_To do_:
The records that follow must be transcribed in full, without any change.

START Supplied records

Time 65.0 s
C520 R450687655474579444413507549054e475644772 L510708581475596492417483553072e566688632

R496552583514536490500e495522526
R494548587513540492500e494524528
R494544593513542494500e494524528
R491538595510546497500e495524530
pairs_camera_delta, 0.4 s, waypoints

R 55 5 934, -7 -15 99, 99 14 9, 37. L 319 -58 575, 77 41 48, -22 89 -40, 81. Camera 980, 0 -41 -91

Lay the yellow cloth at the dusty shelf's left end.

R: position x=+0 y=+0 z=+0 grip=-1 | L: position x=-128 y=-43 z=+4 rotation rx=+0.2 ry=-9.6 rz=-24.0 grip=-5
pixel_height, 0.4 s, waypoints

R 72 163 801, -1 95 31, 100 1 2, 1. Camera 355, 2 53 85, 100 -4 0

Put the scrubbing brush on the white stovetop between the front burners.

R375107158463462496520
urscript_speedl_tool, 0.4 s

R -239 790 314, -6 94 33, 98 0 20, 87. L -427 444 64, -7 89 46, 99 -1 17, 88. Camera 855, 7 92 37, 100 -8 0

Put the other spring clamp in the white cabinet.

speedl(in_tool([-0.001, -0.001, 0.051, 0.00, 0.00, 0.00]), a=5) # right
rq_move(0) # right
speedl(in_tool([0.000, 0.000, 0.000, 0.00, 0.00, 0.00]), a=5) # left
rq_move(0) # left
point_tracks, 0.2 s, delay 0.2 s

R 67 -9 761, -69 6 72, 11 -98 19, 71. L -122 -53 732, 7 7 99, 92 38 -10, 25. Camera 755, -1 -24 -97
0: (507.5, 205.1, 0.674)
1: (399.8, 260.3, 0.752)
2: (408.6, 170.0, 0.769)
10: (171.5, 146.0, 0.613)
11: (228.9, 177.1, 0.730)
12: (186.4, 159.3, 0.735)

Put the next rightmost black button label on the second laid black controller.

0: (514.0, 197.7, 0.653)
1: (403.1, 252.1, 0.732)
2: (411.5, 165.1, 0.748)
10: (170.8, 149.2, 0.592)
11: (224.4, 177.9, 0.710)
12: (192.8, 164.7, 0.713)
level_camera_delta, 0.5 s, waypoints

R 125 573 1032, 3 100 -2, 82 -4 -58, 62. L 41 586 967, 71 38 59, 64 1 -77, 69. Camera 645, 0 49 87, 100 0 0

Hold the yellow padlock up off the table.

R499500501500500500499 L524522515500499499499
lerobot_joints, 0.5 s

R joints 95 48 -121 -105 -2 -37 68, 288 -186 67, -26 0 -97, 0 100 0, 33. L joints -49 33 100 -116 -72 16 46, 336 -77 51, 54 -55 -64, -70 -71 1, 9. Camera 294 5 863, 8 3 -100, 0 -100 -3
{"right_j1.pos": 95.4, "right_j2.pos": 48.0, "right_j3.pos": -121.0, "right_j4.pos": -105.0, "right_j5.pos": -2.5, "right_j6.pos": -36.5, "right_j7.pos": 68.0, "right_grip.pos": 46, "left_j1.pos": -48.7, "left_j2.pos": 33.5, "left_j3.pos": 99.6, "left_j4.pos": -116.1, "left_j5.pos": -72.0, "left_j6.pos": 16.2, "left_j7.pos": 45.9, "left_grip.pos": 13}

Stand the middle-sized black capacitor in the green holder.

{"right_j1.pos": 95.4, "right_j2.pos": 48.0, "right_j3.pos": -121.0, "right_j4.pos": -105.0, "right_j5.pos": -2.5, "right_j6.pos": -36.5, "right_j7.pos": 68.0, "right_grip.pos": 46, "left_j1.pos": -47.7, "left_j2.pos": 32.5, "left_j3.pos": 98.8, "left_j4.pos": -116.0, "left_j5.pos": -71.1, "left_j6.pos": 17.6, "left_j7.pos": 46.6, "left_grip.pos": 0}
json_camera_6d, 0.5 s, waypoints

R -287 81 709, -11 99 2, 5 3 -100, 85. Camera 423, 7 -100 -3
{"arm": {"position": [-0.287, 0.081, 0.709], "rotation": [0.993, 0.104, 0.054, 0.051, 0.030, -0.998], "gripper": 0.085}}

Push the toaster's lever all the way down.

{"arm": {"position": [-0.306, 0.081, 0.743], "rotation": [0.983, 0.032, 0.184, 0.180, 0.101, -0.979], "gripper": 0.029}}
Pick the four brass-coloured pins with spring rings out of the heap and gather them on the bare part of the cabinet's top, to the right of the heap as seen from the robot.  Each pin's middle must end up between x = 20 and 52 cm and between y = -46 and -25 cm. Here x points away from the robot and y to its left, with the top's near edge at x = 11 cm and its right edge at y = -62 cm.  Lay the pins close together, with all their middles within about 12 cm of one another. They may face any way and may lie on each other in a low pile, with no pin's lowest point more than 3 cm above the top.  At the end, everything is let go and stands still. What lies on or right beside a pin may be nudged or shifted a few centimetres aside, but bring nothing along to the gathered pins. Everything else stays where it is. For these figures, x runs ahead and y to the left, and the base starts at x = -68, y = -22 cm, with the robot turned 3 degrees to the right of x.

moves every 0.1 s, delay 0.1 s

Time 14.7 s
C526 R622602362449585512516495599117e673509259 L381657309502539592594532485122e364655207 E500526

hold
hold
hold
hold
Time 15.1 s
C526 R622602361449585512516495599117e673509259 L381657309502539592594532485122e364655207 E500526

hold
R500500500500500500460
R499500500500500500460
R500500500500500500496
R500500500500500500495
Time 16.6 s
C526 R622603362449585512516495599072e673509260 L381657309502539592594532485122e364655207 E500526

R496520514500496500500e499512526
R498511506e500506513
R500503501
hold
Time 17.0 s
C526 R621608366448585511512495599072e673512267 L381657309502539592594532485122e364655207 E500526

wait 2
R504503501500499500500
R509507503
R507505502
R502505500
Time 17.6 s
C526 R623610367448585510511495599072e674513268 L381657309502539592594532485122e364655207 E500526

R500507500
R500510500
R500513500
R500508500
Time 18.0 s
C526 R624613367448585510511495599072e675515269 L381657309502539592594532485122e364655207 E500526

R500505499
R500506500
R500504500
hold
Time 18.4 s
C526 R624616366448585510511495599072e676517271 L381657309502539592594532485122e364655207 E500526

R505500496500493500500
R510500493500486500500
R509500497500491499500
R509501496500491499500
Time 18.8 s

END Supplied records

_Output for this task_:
Time 65.0 s
C520 R450687655474579444413507549054e475644772 L510708581475596492417483553072e566688632

R496552583514536490500e495522526
R494548587513540492500e494524528
R494544593513542494500e494524528
R491538595510546497500e495524530
pairs_camera_delta, 0.4 s, waypoints

R 55 5 934, -7 -15 99, 99 14 9, 37. L 319 -58 575, 77 41 48, -22 89 -40, 81. Camera 980, 0 -41 -91

Lay the yellow cloth at the dusty shelf's left end.

R: position x=+0 y=+0 z=+0 grip=-1 | L: position x=-128 y=-43 z=+4 rotation rx=+0.2 ry=-9.6 rz=-24.0 grip=-5
pixel_height, 0.4 s, waypoints

R 72 163 801, -1 95 31, 100 1 2, 1. Camera 355, 2 53 85, 100 -4 0

Put the scrubbing brush on the white stovetop between the front burners.

R375107158463462496520
urscript_speedl_tool, 0.4 s

R -239 790 314, -6 94 33, 98 0 20, 87. L -427 444 64, -7 89 46, 99 -1 17, 88. Camera 855, 7 92 37, 100 -8 0

Put the other spring clamp in the white cabinet.

speedl(in_tool([-0.001, -0.001, 0.051, 0.00, 0.00, 0.00]), a=5) # right
rq_move(0) # right
speedl(in_tool([0.000, 0.000, 0.000, 0.00, 0.00, 0.00]), a=5) # left
rq_move(0) # left
point_tracks, 0.2 s, delay 0.2 s

R 67 -9 761, -69 6 72, 11 -98 19, 71. L -122 -53 732, 7 7 99, 92 38 -10, 25. Camera 755, -1 -24 -97
0: (507.5, 205.1, 0.674)
1: (399.8, 260.3, 0.752)
2: (408.6, 170.0, 0.769)
10: (171.5, 146.0, 0.613)
11: (228.9, 177.1, 0.730)
12: (186.4, 159.3, 0.735)

Put the next rightmost black button label on the second laid black controller.

0: (514.0, 197.7, 0.653)
1: (403.1, 252.1, 0.732)
2: (411.5, 165.1, 0.748)
10: (170.8, 149.2, 0.592)
11: (224.4, 177.9, 0.710)
12: (192.8, 164.7, 0.713)
level_camera_delta, 0.5 s, waypoints

R 125 573 1032, 3 100 -2, 82 -4 -58, 62. L 41 586 967, 71 38 59, 64 1 -77, 69. Camera 645, 0 49 87, 100 0 0

Hold the yellow padlock up off the table.

R499500501500500500499 L524522515500499499499
lerobot_joints, 0.5 s

R joints 95 48 -121 -105 -2 -37 68, 288 -186 67, -26 0 -97, 0 100 0, 33. L joints -49 33 100 -116 -72 16 46, 336 -77 51, 54 -55 -64, -70 -71 1, 9. Camera 294 5 863, 8 3 -100, 0 -100 -3
{"right_j1.pos": 95.4, "right_j2.pos": 48.0, "right_j3.pos": -121.0, "right_j4.pos": -105.0, "right_j5.pos": -2.5, "right_j6.pos": -36.5, "right_j7.pos": 68.0, "right_grip.pos": 46, "left_j1.pos": -48.7, "left_j2.pos": 33.5, "left_j3.pos": 99.6, "left_j4.pos": -116.1, "left_j5.pos": -72.0, "left_j6.pos": 16.2, "left_j7.pos": 45.9, "left_grip.pos": 13}

Stand the middle-sized black capacitor in the green holder.

{"right_j1.pos": 95.4, "right_j2.pos": 48.0, "right_j3.pos": -121.0, "right_j4.pos": -105.0, "right_j5.pos": -2.5, "right_j6.pos": -36.5, "right_j7.pos": 68.0, "right_grip.pos": 46, "left_j1.pos": -47.7, "left_j2.pos": 32.5, "left_j3.pos": 98.8, "left_j4.pos": -116.0, "left_j5.pos": -71.1, "left_j6.pos": 17.6, "left_j7.pos": 46.6, "left_grip.pos": 0}
json_camera_6d, 0.5 s, waypoints

R -287 81 709, -11 99 2, 5 3 -100, 85. Camera 423, 7 -100 -3
{"arm": {"position": [-0.287, 0.081, 0.709], "rotation": [0.993, 0.104, 0.054, 0.051, 0.030, -0.998], "gripper": 0.085}}

Push the toaster's lever all the way down.

{"arm": {"position": [-0.306, 0.081, 0.743], "rotation": [0.983, 0.032, 0.184, 0.180, 0.101, -0.979], "gripper": 0.029}}
Pick the four brass-coloured pins with spring rings out of the heap and gather them on the bare part of the cabinet's top, to the right of the heap as seen from the robot.  Each pin's middle must end up between x = 20 and 52 cm and between y = -46 and -25 cm. Here x points away from the robot and y to its left, with the top's near edge at x = 11 cm and its right edge at y = -62 cm.  Lay the pins close together, with all their middles within about 12 cm of one another. They may face any way and may lie on each other in a low pile, with no pin's lowest point more than 3 cm above the top.  At the end, everything is let go and stands still. What lies on or right beside a pin may be nudged or shifted a few centimetres aside, but bring nothing along to the gathered pins. Everything else stays where it is. For these figures, x runs ahead and y to the left, and the base starts at x = -68, y = -22 cm, with the robot turned 3 degrees to the right of x.

moves every 0.1 s, delay 0.1 s

Time 14.7 s
C526 R622602362449585512516495599117e673509259 L381657309502539592594532485122e364655207 E500526

hold
hold
hold
hold
Time 15.1 s
C526 R622602361449585512516495599117e673509259 L381657309502539592594532485122e364655207 E500526

hold
R500500500500500500460
R499500500500500500460
R500500500500500500496
R500500500500500500495
Time 16.6 s
C526 R622603362449585512516495599072e673509260 L381657309502539592594532485122e364655207 E500526

R496520514500496500500e499512526
R498511506e500506513
R500503501
hold
Time 17.0 s
C526 R621608366448585511512495599072e673512267 L381657309502539592594532485122e364655207 E500526

wait 2
R504503501500499500500
R509507503
R507505502
R502505500
Time 17.6 s
C526 R623610367448585510511495599072e674513268 L381657309502539592594532485122e364655207 E500526

R500507500
R500510500
R500513500
R500508500
Time 18.0 s
C526 R624613367448585510511495599072e675515269 L381657309502539592594532485122e364655207 E500526

R500505499
R500506500
R500504500
hold
Time 18.4 s
C526 R624616366448585510511495599072e676517271 L381657309502539592594532485122e364655207 E500526

R505500496500493500500
R510500493500486500500
R509500497500491499500
R509501496500491499500
Time 18.8 s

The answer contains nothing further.